4. Conflicting or supplementary claims worth flagging — buyers, deals, and seasonal nuances
Some reporting cites discrete purchase agreements and seasonal commitments that can obscure headline figures: one source notes China agreed to buy 12 MMT of U.S. soybeans in a given season, down from 22.5 MMT the prior season, reflecting contracted commitments rather than realized shipments, and illustrating how booked purchases and actual shipments can diverge [4]. This distinction matters because USDA trade totals and marketing‑year shipment data may not synchronously reflect short‑term memoranda of understanding or announced trade deals [4].
5. Why the question “How did 2024 compare with 2023?” cannot be answered definitively from these materials
The supplied analyses use different temporal definitions, report either marketing‑year or calendar‑year figures, and sometimes report contractual purchase commitments instead of shipments; as a result, there is missing comparability between the 2024 numbers and any 2023 baseline in the set of sources. Because the sources do not provide a transparent, single 2023 figure defined the same way as the 2024 figures, any numeric claim of increase or decrease would be inferential rather than evidence‑based from these documents alone [1] [2].

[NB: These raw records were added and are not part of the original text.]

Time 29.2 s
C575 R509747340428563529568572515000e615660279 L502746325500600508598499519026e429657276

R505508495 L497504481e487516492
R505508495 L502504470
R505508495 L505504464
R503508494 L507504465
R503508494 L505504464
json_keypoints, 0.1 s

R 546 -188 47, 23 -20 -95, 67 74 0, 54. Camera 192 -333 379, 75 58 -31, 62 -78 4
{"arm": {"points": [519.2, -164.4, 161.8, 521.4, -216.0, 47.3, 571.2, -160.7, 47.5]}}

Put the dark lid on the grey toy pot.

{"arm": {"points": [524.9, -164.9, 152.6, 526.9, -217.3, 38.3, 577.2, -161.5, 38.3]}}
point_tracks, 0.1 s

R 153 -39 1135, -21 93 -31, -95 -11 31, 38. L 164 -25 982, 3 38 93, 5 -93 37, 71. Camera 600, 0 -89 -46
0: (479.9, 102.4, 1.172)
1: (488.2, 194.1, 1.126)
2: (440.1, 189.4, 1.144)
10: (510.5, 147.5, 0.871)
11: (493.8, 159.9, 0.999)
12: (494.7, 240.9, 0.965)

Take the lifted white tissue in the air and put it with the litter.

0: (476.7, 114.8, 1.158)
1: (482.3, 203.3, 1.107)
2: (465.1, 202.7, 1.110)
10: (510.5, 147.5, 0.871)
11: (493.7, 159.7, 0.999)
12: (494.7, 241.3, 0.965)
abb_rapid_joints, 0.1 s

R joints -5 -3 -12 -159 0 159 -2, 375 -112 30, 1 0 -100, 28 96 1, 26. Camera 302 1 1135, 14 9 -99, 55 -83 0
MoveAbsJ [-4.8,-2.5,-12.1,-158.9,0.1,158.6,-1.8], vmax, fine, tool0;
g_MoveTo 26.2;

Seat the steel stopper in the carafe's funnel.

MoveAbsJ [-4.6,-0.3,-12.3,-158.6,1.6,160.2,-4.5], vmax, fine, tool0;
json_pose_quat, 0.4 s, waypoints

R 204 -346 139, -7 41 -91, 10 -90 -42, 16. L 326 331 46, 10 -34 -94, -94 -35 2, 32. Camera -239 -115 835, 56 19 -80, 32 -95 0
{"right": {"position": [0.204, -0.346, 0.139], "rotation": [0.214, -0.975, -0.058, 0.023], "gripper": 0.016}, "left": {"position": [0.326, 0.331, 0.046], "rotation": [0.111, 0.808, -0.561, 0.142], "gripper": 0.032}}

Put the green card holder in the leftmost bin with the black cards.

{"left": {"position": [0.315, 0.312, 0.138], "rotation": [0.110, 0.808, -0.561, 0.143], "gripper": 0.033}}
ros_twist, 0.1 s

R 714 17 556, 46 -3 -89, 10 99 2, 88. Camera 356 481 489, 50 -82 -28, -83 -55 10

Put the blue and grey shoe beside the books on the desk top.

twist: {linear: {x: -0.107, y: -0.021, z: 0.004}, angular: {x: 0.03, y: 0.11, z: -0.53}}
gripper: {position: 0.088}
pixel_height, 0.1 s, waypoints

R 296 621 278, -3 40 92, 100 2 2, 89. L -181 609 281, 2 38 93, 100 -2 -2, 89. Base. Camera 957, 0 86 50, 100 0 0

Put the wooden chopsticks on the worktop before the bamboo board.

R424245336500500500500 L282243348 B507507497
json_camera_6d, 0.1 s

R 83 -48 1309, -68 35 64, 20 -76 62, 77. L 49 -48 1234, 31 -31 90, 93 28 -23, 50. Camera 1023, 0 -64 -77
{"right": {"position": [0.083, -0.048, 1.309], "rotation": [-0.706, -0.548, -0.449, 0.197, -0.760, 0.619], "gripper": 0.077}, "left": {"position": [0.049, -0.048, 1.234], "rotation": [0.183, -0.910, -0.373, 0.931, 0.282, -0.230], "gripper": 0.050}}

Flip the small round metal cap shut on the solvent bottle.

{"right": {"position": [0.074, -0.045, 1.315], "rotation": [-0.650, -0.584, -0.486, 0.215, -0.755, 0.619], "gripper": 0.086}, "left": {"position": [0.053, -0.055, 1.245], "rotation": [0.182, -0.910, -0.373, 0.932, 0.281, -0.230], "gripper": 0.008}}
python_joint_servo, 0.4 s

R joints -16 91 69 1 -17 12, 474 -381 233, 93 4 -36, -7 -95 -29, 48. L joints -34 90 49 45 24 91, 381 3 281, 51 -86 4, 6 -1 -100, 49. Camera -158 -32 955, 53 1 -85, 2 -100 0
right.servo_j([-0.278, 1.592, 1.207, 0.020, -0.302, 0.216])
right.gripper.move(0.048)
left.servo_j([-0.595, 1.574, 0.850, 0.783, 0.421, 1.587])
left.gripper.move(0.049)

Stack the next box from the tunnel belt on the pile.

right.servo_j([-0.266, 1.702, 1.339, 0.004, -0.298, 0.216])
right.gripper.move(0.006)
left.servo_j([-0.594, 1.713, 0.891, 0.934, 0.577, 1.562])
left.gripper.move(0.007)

6. Bottom line and what you’d need to close the gap — the precise data to request next
From the provided material, the defensible bottom line is that the U.S. shipped about 25 MMT to China in MY 2023/24 and recorded $12.64 billion in China soybean purchases in 2024, and broader evidence indicates a decline in China’s share of U.S. soybean trade relative to earlier years, but the exact 2024 vs. 2023 change cannot be computed without a consistent 2023 metric [1] [2] [3]. To produce a definitive year‑over‑year comparison you should request a single authoritative dataset that lists U.S. soybean shipments to China by the same time frame for both 2023 and 2024 (USDA export tonnage by calendar year and by marketing year), and then the comparison can be calculated precisely.